MPI Performance Snapshot combines lightweight statistics from the Intel® MPI Library with OS and hardware-level counters to provide you with high-level categorization of your application: MPI vs. OpenMP load imbalance info, memory usage, and a break-down of MPI vs. computation vs. serial time.
For more details, you should check out the full MPI Performance Snapshot User's Guide and Analyzing MPI Applications with MPI Performance Snapshot on the Intel Trace Analyzer and Collector documentation page.
High performance support for…
The latest processors...
are supported including support for the Skylake microarchitecture and Knights Landing microarchitecture.
The latest industry standards...
Intel takes pride in having very strong support for industry standards – aiming to be a leader and to maintain a reputation of being second-to-none.
Intel's Fortran support even includes a feature from the draft Fortran 2015 standard which can help MPI-3 users. The current status of features of Fortran can be found in Dr. Fortran’s blog “Intel® Fortran Compiler - Support for Fortran language standards.”

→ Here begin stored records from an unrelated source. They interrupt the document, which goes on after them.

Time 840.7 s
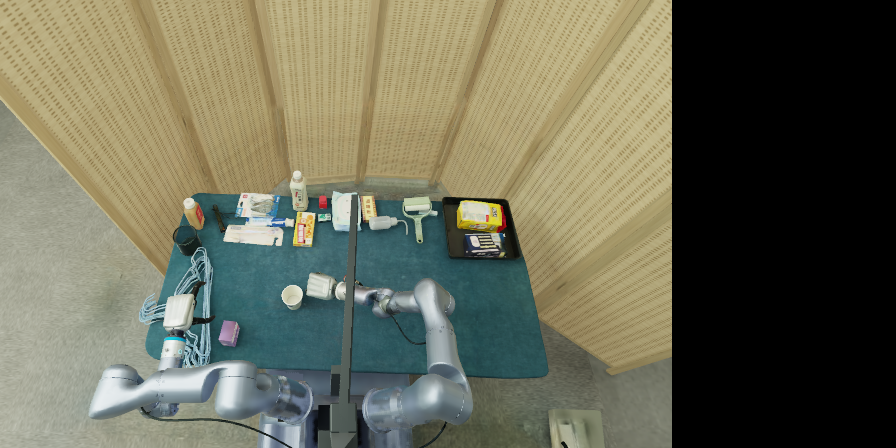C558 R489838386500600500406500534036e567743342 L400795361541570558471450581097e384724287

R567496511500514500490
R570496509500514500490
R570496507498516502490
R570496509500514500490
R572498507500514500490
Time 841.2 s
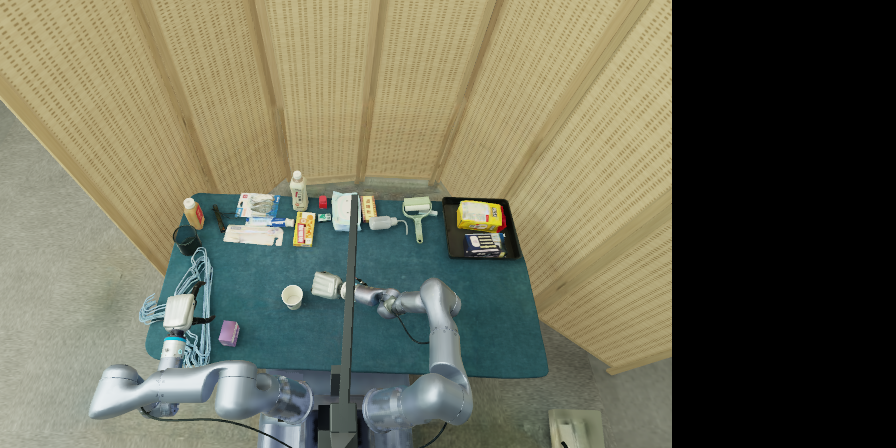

Operating system support includes Debian* 7.0, 8.0; Fedora* 21, 22; Red Hat* Enterprise Linux 5, 6, 7; SuSE* Linux Enterprise Server 11,12; Ubuntu* 12.04 LTS (64-bit only), 13.10, 14.04 LTS, 15.04; OS X 10.10; Windows 7 thru 10, Windows Server 2008-2012. These are just the versions Intel has tested, many additional operating systems should work (for instance, CentOS).
There is a series of webinars being held starting in September 2015 which cover many topics related to Intel Parallel Studio XE 2016. The webinars can be attended live, and offer interactive question and answer time. The webinars will also be available for replay after the live webinar is held. The first webinar is on September 1 – “What’s New in Intel® Parallel Studio XE 2016?”
Many more ways to learn more are on the Intel® Parallel Studio XE 2016 website. A number of benchmarks illustrating performance measurements are online as well.
There are many new features that I did not dive into, including great new support for MPI+OpenMP tuning with Intel VTune Amplifier XE, as well as a number of enhancements to Intel® Threading Building Blocks including the incresingly popular flow graph capabilities and task arenas,
Download Intel® Parallel Studio XE 2016 today
The Intel Performance Libraries are also available via the Community Licensing for Intel® Performance Libraries. Under this option, the library is free for any one who registers, with no royalties, and no restrictions on company or project size. The community licensing program offers the current versions of libraries without Online Service Center access (the Online Service Center offers exclusive 1-on-1 support via an interactive and secure web site where you can submit questions or problems and monitor previously submitted issues. It requires registration after purchase of the software, or special qualification offered to students, educators, academic researchers and open source contributors.).